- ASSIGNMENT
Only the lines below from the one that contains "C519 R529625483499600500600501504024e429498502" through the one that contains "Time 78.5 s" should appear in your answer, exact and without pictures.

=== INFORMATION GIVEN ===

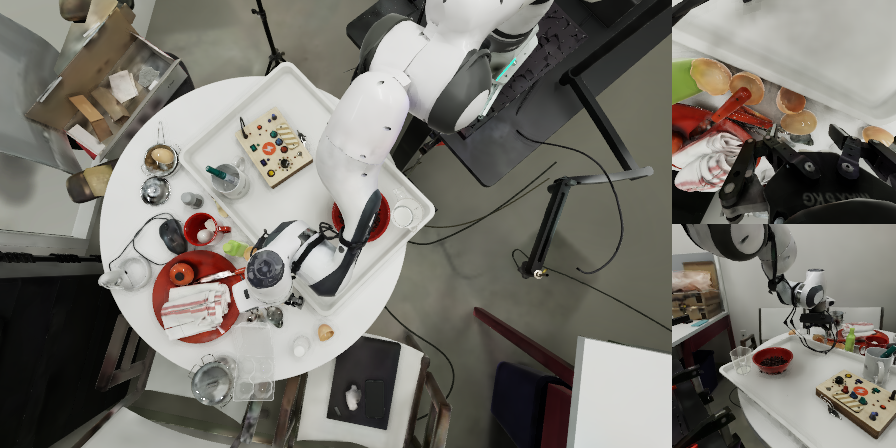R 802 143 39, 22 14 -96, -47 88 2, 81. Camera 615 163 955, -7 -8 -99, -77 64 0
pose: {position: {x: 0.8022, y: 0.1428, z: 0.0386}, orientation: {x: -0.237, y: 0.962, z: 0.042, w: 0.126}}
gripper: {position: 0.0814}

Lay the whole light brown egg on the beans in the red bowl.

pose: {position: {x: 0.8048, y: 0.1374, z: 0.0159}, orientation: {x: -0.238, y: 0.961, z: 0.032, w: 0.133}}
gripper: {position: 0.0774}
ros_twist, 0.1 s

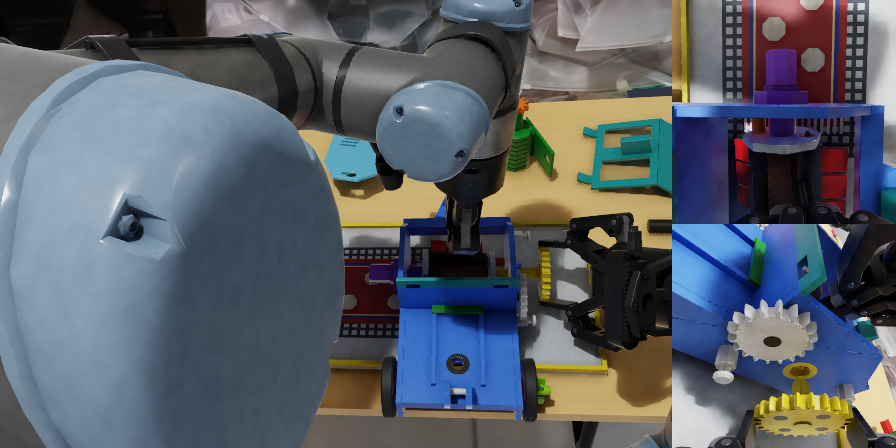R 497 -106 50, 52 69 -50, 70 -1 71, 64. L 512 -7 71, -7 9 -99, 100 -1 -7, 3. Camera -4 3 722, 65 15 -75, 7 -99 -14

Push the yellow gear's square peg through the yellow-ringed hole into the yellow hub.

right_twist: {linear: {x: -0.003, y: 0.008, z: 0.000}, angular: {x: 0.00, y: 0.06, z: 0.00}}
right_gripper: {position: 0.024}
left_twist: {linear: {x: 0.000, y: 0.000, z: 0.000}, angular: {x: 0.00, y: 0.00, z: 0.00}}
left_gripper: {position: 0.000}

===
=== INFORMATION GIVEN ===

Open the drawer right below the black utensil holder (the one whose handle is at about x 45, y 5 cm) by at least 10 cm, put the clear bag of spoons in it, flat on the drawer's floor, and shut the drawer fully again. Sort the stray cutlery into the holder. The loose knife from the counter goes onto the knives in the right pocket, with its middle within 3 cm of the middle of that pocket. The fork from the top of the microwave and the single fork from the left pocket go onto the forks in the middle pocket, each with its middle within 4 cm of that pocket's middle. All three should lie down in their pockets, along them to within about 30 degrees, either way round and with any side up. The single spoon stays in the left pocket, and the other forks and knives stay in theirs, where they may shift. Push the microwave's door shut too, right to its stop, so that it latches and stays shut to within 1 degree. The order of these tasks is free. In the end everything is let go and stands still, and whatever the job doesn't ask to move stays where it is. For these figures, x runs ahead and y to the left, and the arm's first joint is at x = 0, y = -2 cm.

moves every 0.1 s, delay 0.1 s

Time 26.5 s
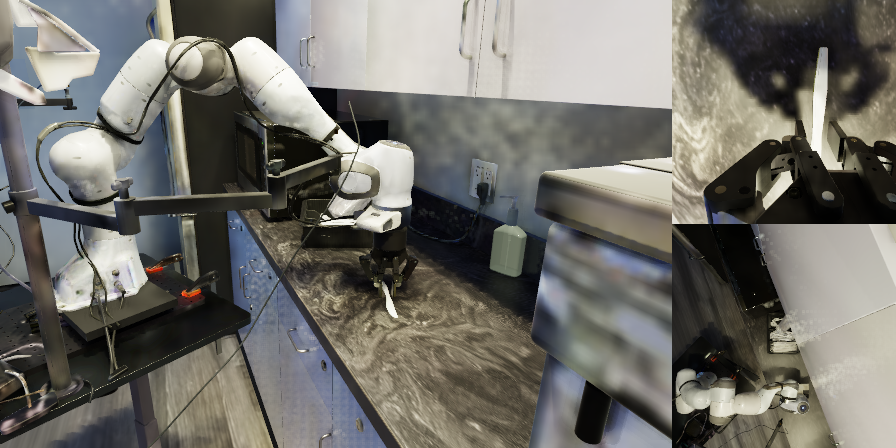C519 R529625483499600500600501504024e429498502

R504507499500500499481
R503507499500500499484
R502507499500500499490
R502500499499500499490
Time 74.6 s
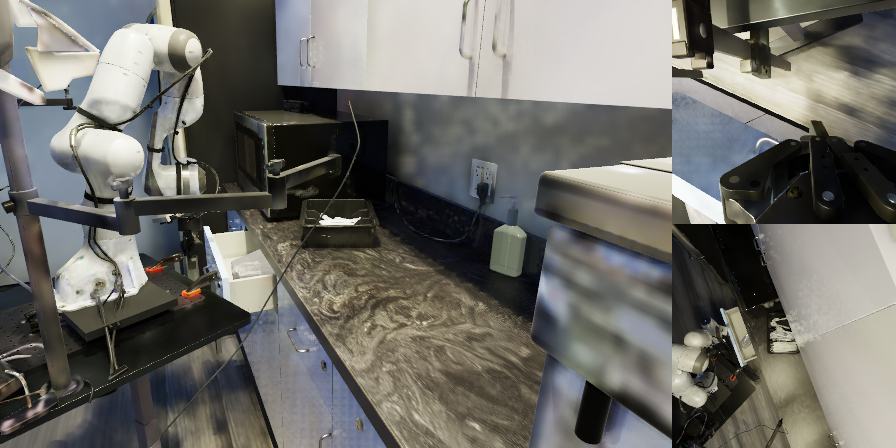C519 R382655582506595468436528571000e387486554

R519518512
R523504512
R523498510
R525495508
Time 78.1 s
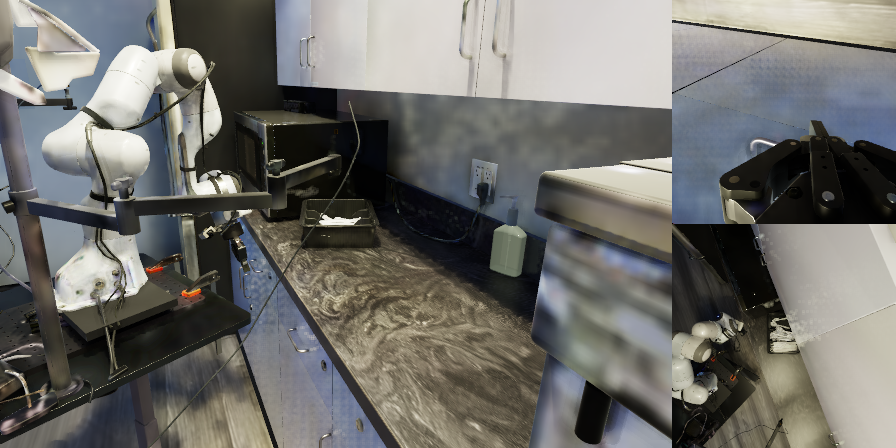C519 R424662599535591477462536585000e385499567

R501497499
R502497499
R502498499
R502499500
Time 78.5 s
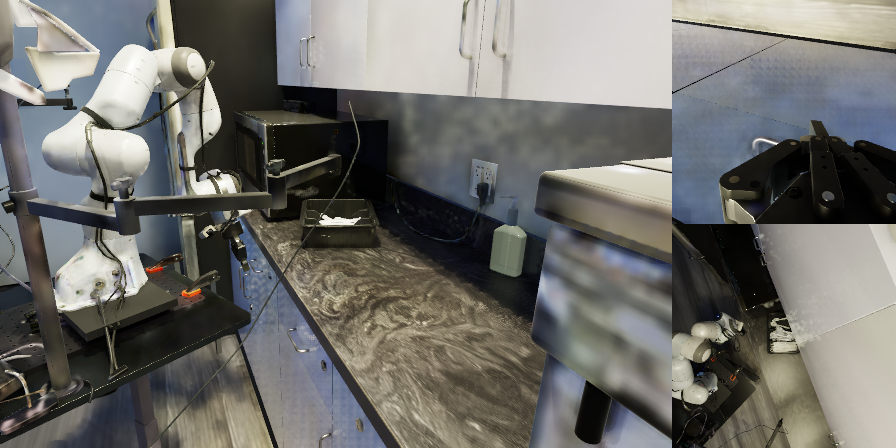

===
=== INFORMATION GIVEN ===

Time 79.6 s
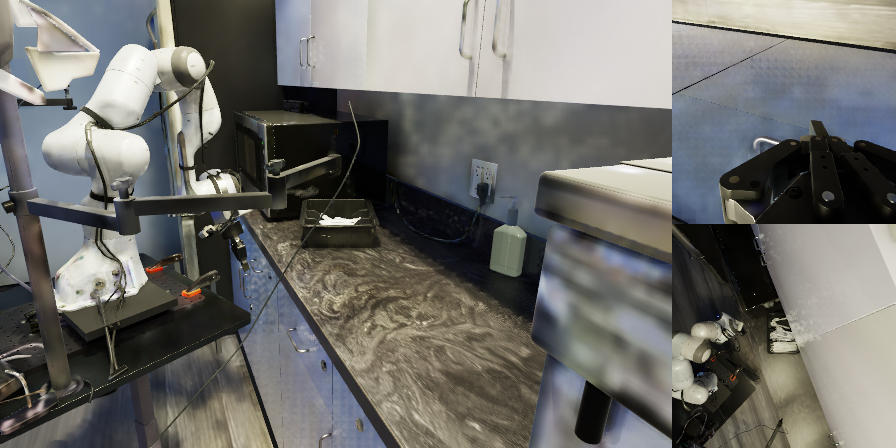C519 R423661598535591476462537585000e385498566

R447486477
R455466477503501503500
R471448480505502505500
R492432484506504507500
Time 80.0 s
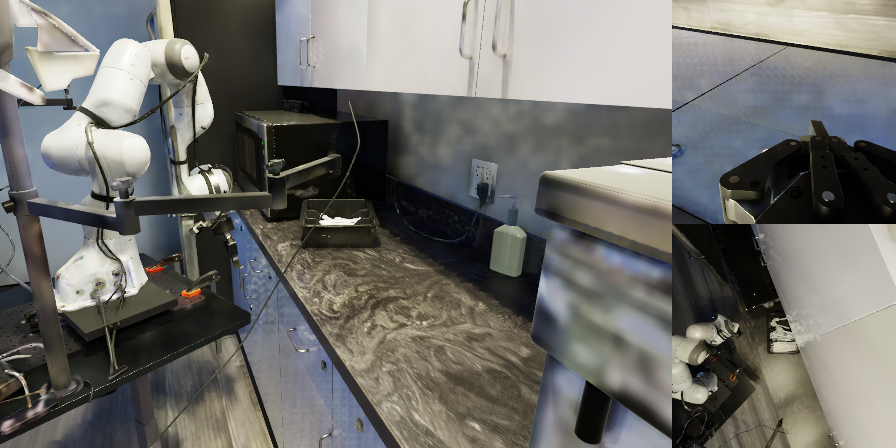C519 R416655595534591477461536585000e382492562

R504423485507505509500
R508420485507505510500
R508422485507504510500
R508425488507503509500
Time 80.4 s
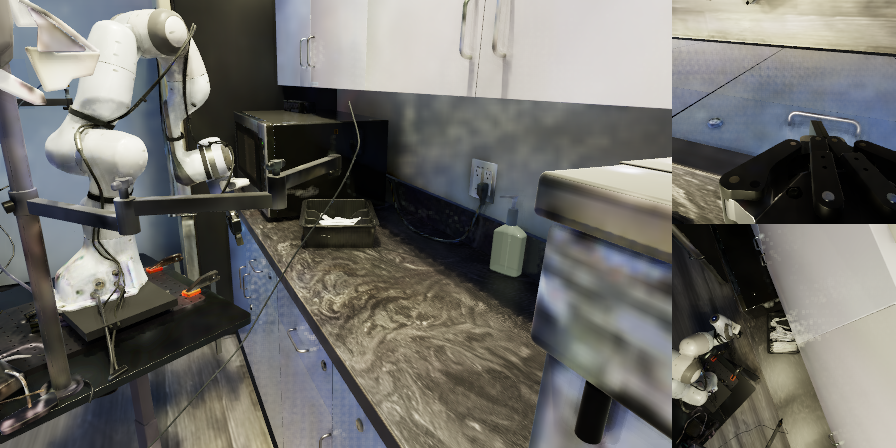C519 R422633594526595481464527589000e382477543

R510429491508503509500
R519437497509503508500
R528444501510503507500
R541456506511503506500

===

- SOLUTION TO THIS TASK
C519 R529625483499600500600501504024e429498502

R504507499500500499481
R503507499500500499484
R502507499500500499490
R502500499499500499490
Time 74.6 s
C519 R382655582506595468436528571000e387486554

R519518512
R523504512
R523498510
R525495508
Time 78.1 s
C519 R424662599535591477462536585000e385499567

R501497499
R502497499
R502498499
R502499500
Time 78.5 s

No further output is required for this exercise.